The same deal that solidified Indianapolis as a routine host city for the NCAA also brought an extension of the organization’s commitment to the city for office space. The NCAA is expected to remain in Indianapolis through at least 2039—with three 10-year lease-extension options that would take it through 2069.

The event rotation and headquarters agreement was one made when Myles Brand led the NCAA, and it’s not something Baker said he expects to reexamine during his time at the helm.

“Indianapolis has been the home of the NCAA for a long time now, and in many ways it’s the perfect location … and I think in many respects it was a really strategically smart move to locate here in the first place,” he said. “I don’t see any reason why we wouldn’t want to continue to be part of this community going forward.”

In Indianapolis, most NCAA employees are on a hybrid schedule themselves, with a requirement to work in their headquarters office at White River State Park at least a few times per week. Baker said he doesn’t expect to alter those arrangements any time soon.

I’ve asked a lot of questions about it, and most people seem pretty comfortable with” the hybrid model, he said.

He also acknowledged that he personally doesn’t plan to move to Indianapolis full-time. Instead, he will rent an apartment and split his time between his home in Massachusetts, Indianapolis and various work-travel obligations—such as Washington D.C., where the NCAA is busy lobbying Congress for legislation that would regulate amateur athletics.

The configuration will allow Baker to visit the national office routinely, while also venturing out to the thousands of schools that make up the NCAA for campus visits and outreach efforts, the organization has said. It also comes at a time when Baker is trying to reshape the NCAA into an entity more focused on serving the needs of its member organizations.

“The way I think about it is, there are a whole bunch of fairly significant issues in college sports these days, and my view is the NCAA needs to be a positive force for securing what I would describe as the right future for all of college athletics,”  he said. “What we have to do is figure out how to make sure that the greatness of college sports—which is the opportunity it creates for young people to find themselves .. and the foundation on which they build their life—is sustained going forward.”
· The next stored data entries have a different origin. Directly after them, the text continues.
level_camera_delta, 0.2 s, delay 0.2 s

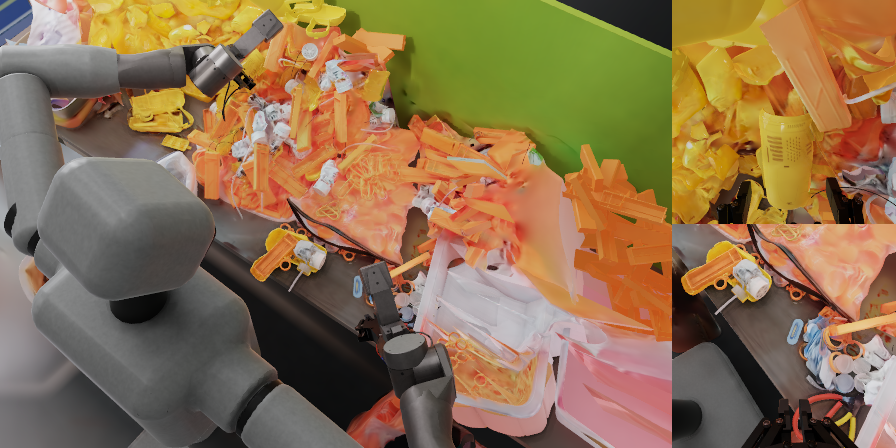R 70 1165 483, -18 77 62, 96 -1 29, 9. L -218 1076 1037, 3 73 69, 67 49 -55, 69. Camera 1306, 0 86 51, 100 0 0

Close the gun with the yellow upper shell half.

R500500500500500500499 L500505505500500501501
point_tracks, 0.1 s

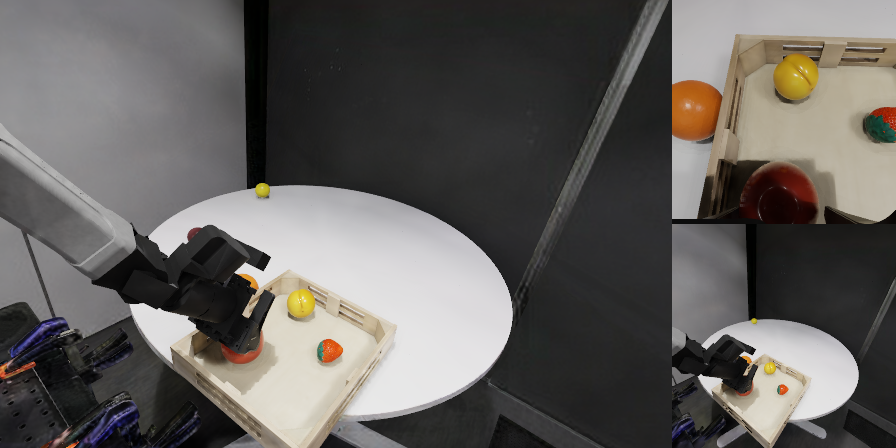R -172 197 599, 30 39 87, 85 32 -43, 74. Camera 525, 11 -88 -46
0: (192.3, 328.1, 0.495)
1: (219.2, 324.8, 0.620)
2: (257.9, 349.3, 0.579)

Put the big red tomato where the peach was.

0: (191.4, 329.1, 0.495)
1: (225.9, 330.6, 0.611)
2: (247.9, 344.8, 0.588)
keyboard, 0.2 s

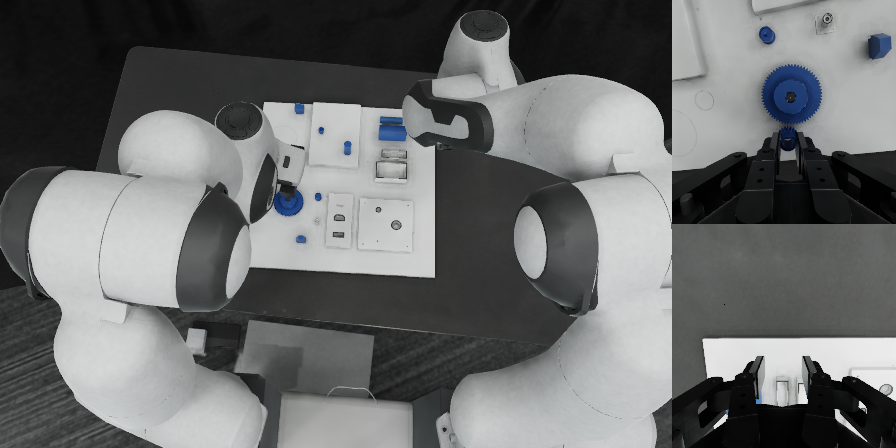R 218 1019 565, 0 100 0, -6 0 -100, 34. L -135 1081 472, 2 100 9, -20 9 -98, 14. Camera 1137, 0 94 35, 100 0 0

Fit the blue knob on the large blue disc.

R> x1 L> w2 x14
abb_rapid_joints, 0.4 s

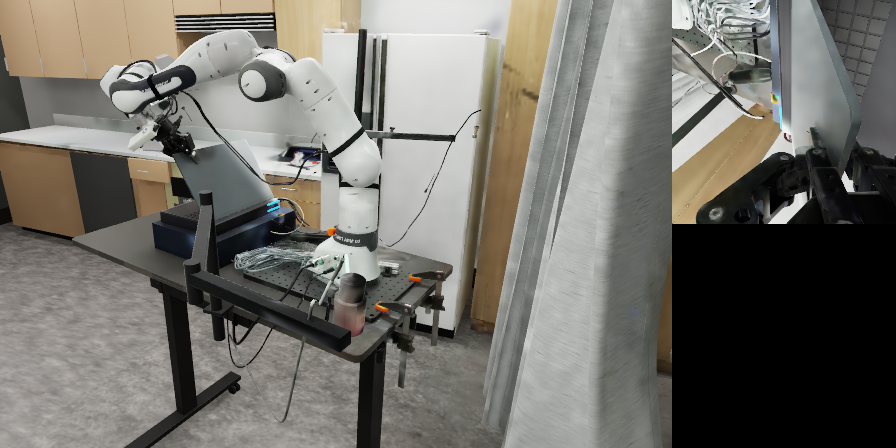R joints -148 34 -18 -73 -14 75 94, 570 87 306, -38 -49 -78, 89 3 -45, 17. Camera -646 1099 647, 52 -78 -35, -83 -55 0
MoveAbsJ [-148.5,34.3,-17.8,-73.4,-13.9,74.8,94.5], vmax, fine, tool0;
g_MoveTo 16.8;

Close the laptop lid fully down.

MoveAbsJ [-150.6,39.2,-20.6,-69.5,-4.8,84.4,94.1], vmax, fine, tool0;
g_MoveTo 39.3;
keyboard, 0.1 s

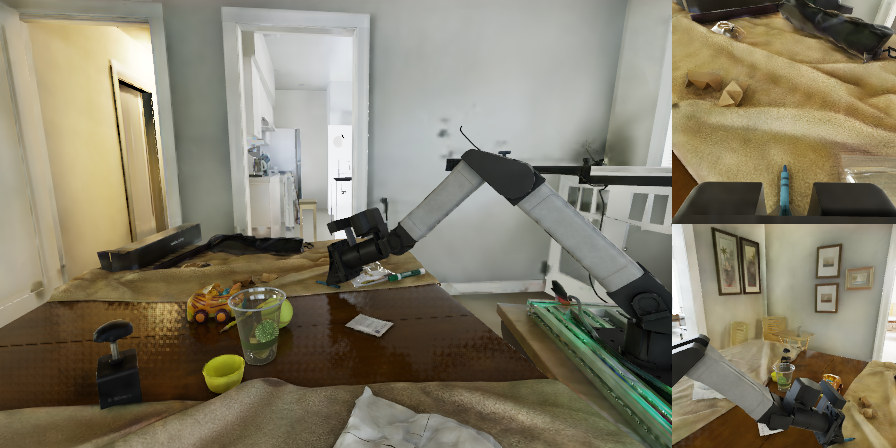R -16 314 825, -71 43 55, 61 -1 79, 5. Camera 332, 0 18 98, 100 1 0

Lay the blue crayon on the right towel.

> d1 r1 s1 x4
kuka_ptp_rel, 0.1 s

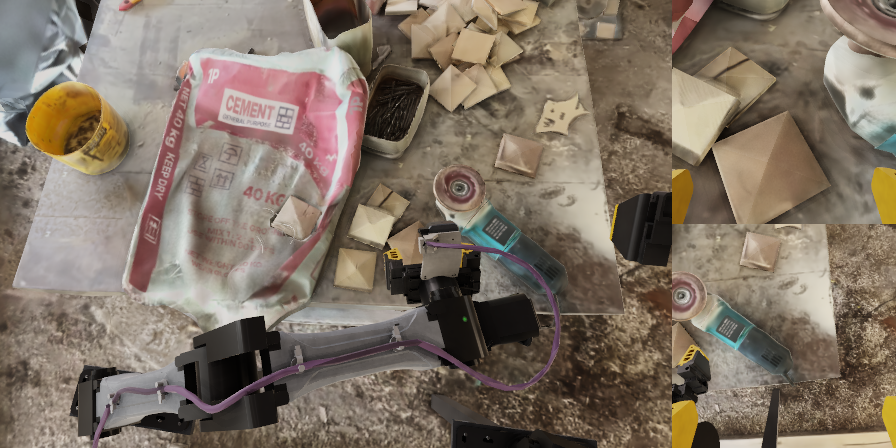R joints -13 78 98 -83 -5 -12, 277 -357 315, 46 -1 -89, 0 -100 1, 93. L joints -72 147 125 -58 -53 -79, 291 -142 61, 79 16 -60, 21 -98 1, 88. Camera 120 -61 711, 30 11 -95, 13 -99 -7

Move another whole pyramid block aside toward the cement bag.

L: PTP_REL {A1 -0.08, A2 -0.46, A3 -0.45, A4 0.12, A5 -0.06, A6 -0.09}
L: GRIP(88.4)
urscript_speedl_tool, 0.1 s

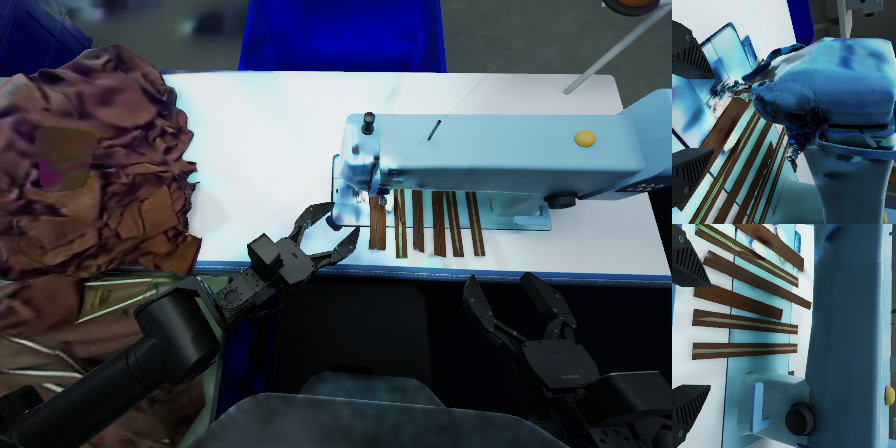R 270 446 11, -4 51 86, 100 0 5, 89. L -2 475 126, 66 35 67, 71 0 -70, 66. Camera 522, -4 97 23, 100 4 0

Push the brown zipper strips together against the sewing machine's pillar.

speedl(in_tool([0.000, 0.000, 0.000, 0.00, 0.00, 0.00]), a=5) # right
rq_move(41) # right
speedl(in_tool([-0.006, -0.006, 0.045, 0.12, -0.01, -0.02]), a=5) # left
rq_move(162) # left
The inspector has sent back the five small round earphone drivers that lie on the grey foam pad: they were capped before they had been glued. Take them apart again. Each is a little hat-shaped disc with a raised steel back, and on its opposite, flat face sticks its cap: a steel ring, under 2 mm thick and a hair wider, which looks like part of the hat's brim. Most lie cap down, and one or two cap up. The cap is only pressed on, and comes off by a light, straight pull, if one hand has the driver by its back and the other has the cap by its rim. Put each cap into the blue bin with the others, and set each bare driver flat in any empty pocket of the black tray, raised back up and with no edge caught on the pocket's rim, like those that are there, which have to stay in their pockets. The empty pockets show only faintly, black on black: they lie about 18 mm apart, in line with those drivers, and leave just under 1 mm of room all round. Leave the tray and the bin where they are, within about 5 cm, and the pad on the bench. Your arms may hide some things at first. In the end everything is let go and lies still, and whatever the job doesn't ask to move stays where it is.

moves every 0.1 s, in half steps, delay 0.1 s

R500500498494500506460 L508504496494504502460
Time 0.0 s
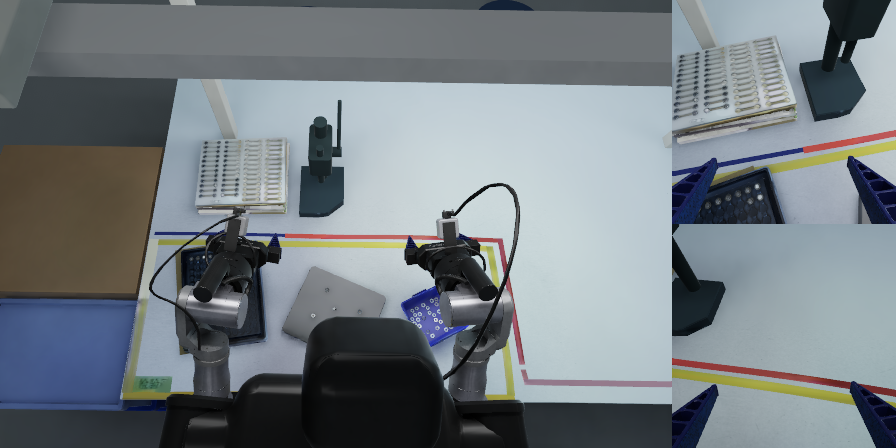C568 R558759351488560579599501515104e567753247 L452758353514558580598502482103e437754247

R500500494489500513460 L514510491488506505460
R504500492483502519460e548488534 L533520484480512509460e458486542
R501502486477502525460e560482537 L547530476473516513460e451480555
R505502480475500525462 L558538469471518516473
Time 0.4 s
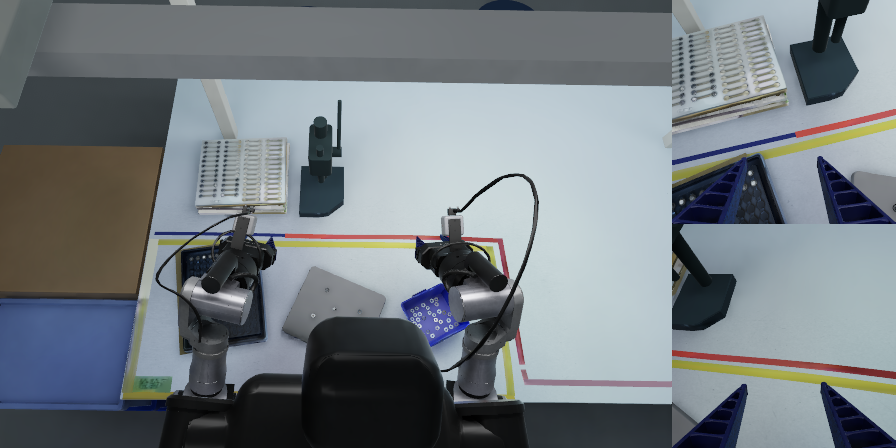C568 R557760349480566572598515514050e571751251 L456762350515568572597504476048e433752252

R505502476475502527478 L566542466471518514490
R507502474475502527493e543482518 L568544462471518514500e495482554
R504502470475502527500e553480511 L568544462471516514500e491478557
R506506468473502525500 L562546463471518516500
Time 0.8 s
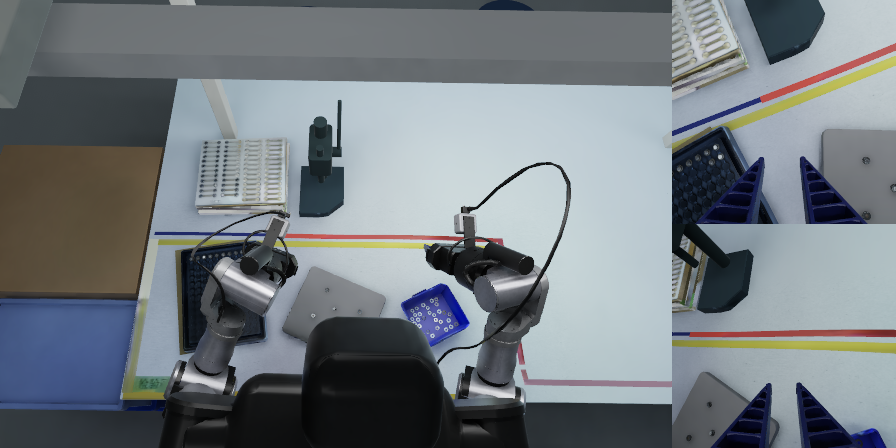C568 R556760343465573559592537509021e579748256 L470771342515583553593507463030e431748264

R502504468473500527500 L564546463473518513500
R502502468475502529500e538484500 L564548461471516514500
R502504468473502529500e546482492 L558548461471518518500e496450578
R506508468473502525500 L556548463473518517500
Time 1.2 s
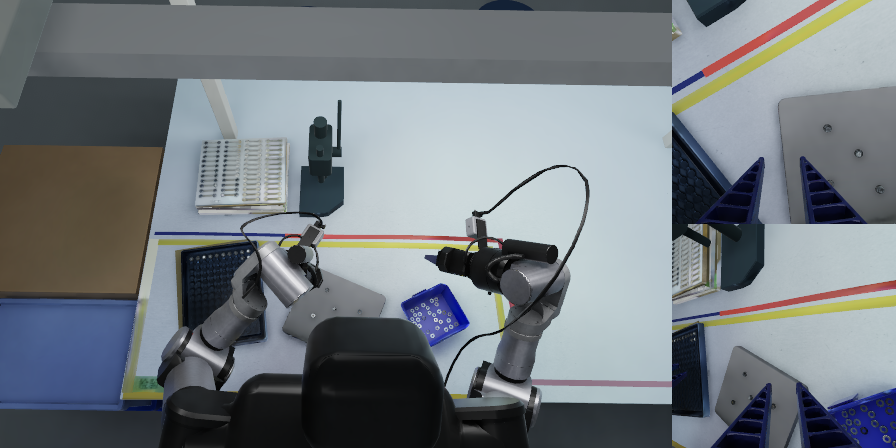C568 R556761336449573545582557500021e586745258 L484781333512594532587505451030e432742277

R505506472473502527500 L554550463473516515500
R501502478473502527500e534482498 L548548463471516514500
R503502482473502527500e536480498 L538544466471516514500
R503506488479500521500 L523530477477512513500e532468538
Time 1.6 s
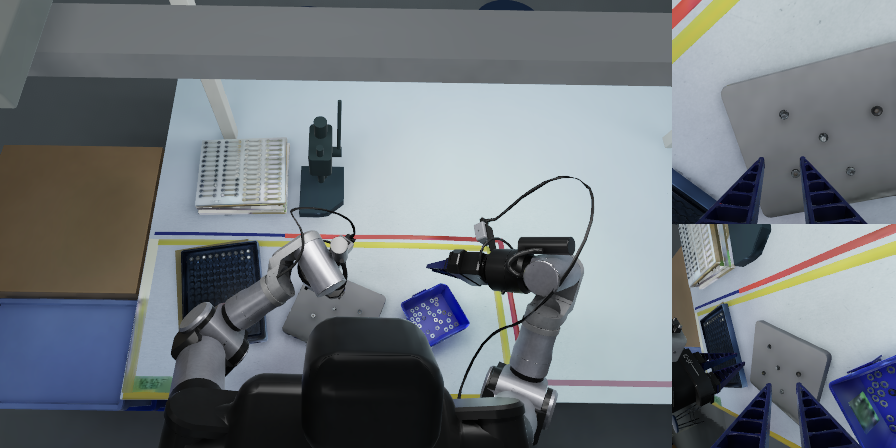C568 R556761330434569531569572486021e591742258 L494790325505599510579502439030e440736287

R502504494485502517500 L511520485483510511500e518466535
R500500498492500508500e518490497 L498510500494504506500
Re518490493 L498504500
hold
As for Holcomb’s efforts to keep Indiana in conversations for more events in the future, Baker said the 2021 tournament earned the state a lot of goodwill, and he’s optimistic for what the future holds.

“The community has been an incredible partner … I think people really stepped up to create a basketball tournament at a point in time when most people really weren’t sure if they can pull that off. That was a big story for Indiana and Indianapolis.”